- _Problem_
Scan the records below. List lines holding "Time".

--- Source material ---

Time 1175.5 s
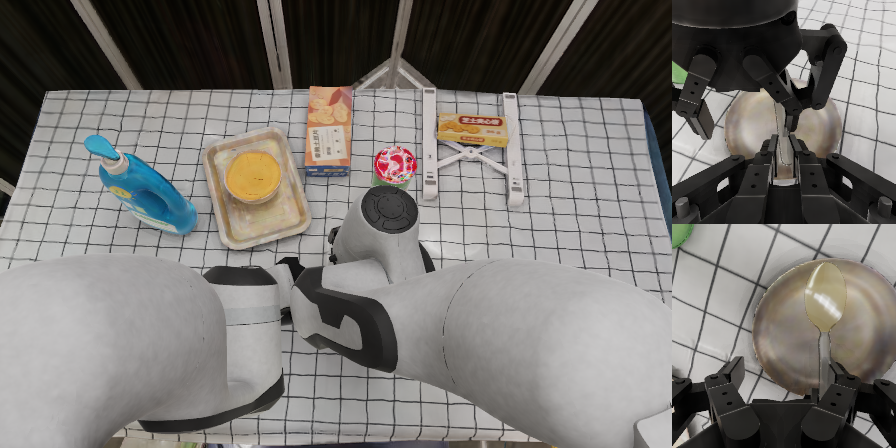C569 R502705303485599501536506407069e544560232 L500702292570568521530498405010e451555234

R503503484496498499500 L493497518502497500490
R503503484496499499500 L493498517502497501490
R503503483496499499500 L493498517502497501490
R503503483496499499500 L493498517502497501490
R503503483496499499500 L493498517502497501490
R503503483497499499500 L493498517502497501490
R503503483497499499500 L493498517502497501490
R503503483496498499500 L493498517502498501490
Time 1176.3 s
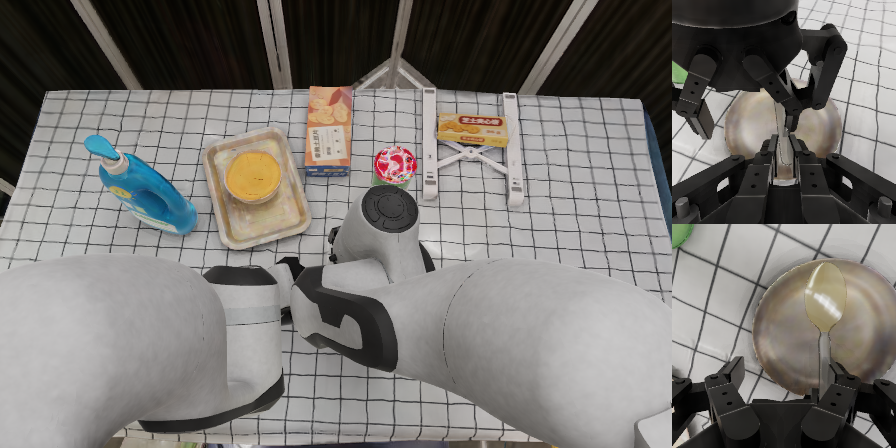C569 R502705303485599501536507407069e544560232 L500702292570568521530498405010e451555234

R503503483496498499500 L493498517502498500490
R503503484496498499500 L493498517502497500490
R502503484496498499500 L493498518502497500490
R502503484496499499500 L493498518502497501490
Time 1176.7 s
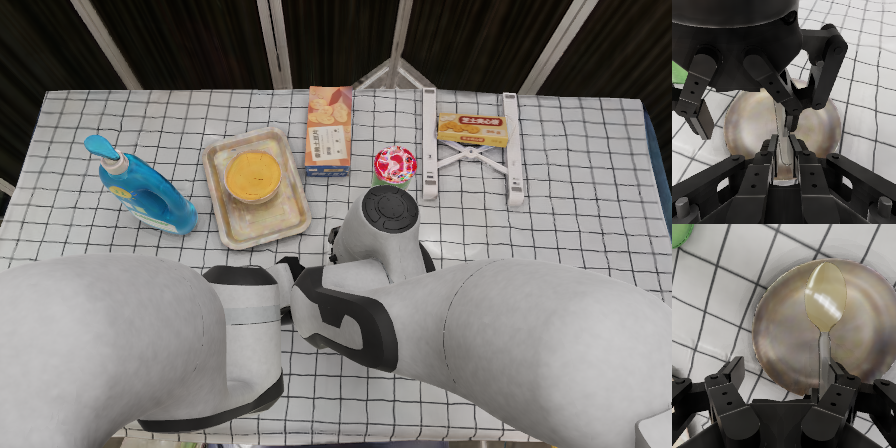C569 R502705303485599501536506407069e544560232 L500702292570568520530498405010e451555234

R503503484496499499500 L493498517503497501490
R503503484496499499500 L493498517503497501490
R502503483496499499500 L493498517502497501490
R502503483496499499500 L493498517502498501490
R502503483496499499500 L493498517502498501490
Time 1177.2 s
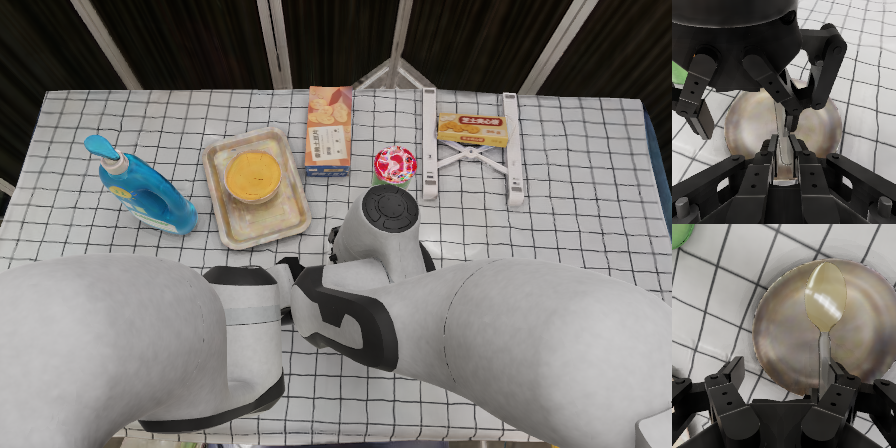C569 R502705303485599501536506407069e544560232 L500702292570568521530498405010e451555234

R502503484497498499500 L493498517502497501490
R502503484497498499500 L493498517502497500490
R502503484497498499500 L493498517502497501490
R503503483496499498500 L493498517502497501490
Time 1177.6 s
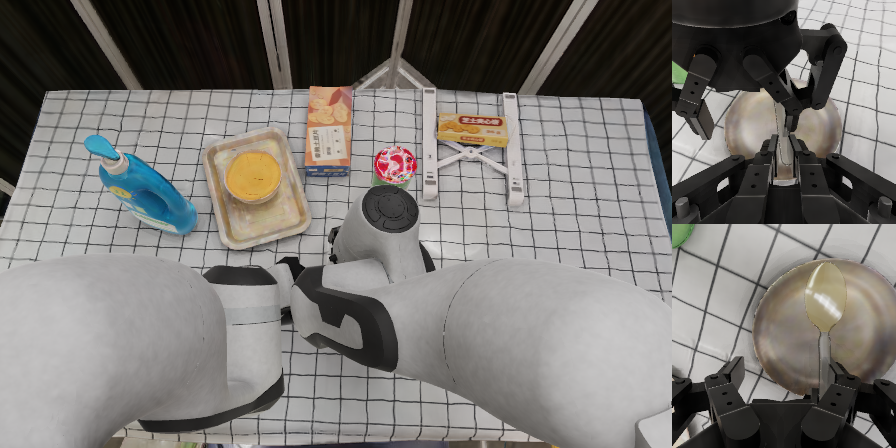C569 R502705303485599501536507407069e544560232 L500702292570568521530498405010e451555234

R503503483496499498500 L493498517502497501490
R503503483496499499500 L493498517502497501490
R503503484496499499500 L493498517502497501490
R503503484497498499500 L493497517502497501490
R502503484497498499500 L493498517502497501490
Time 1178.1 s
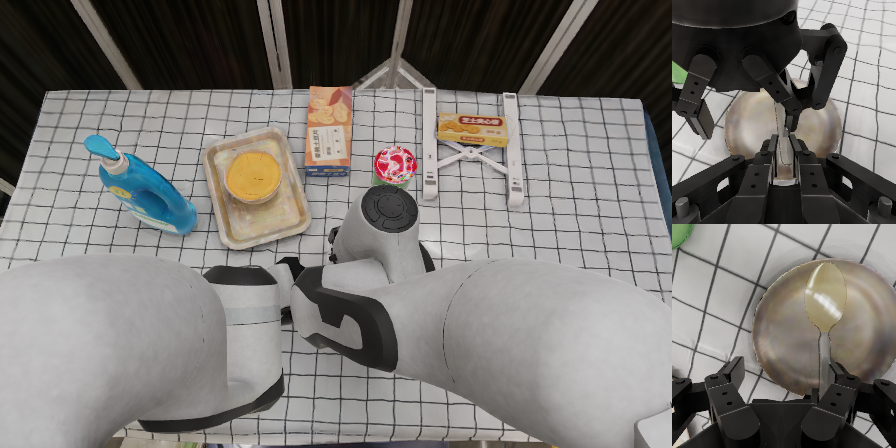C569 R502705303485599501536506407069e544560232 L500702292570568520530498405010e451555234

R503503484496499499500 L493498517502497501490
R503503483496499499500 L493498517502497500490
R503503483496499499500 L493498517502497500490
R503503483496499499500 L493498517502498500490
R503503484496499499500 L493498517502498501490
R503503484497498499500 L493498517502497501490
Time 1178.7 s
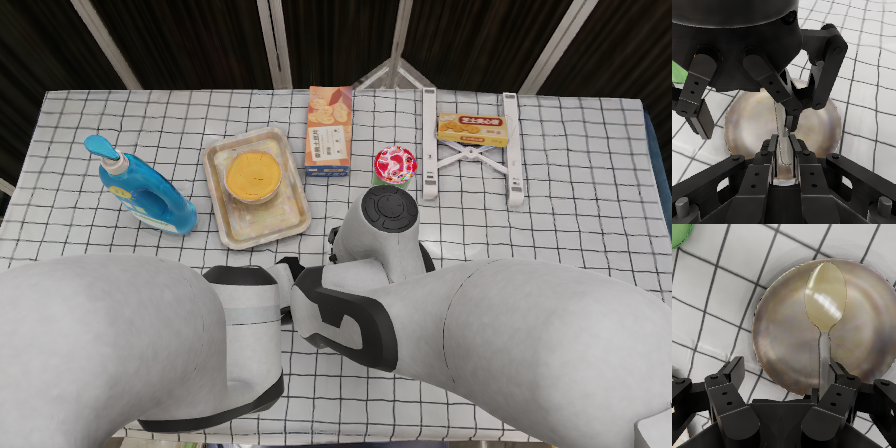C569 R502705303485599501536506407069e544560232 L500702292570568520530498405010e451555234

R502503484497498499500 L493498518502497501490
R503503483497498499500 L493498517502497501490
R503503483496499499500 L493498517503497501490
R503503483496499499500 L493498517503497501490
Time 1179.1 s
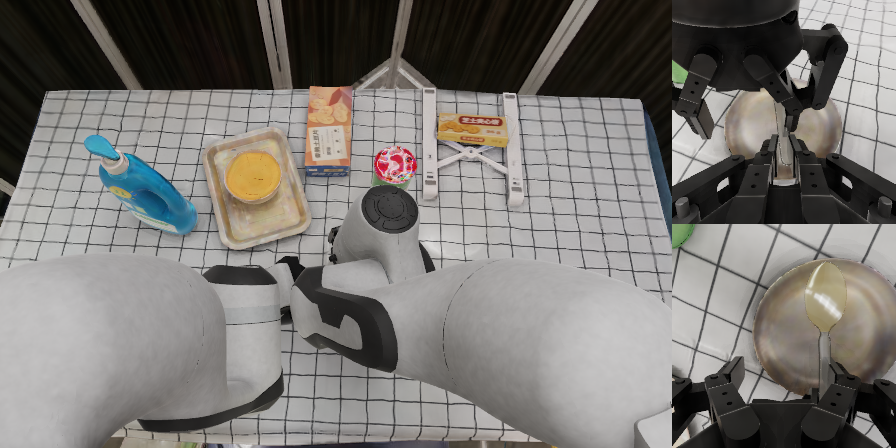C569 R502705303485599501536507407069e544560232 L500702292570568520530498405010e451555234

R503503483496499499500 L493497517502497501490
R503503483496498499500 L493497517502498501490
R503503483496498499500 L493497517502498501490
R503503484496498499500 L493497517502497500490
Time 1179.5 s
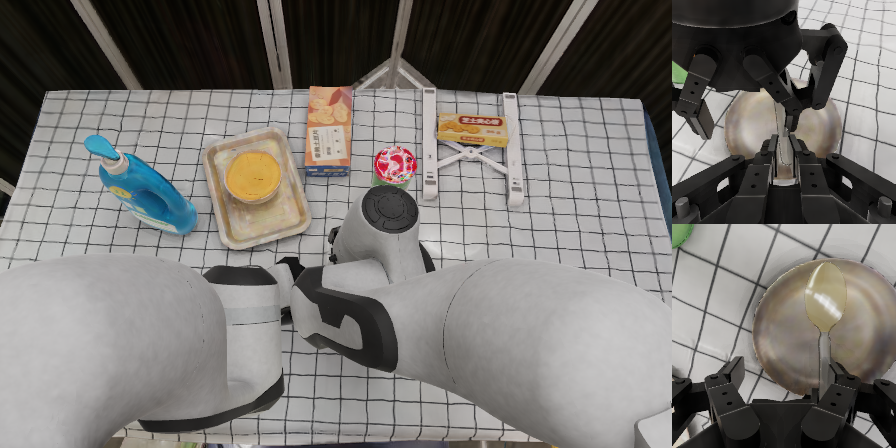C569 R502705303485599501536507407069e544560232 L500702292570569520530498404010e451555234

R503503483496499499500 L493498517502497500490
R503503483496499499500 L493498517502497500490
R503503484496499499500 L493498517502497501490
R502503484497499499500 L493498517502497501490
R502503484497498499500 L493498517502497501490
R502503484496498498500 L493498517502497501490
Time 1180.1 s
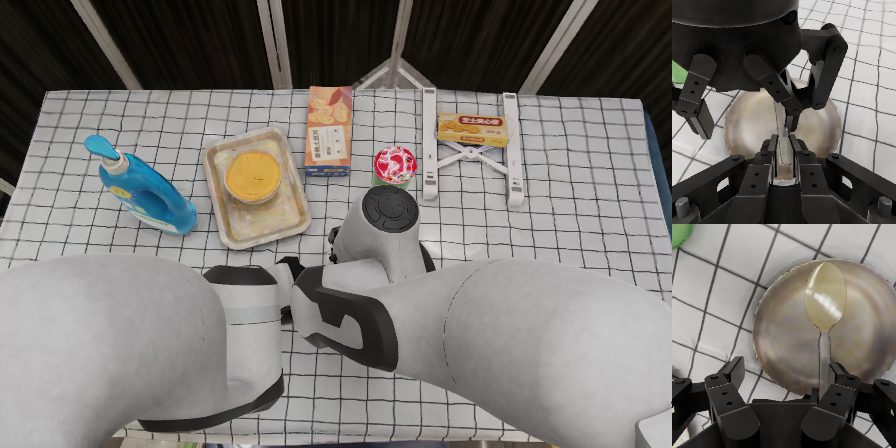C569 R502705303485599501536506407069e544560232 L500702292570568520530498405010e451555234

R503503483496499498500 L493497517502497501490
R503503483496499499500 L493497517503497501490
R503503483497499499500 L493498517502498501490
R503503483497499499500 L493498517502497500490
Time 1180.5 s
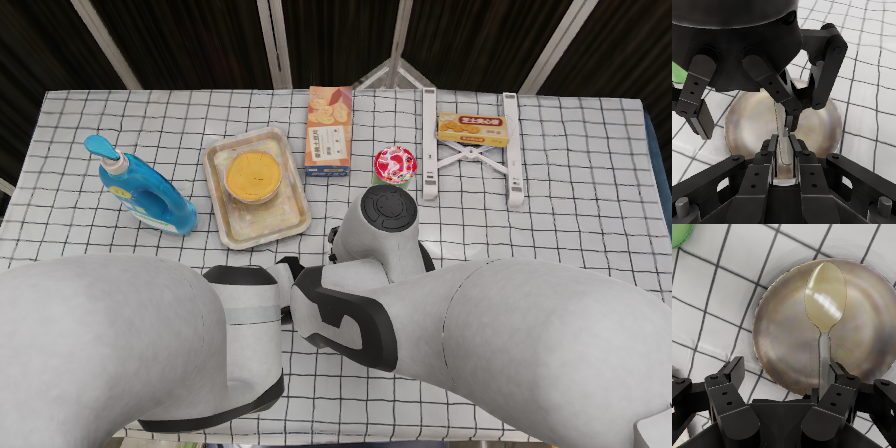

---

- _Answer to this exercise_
Time 1175.5 s
Time 1176.3 s
Time 1176.7 s
Time 1177.2 s
Time 1177.6 s
Time 1178.1 s
Time 1178.7 s
Time 1179.1 s
Time 1179.5 s
Time 1180.1 s
Time 1180.5 s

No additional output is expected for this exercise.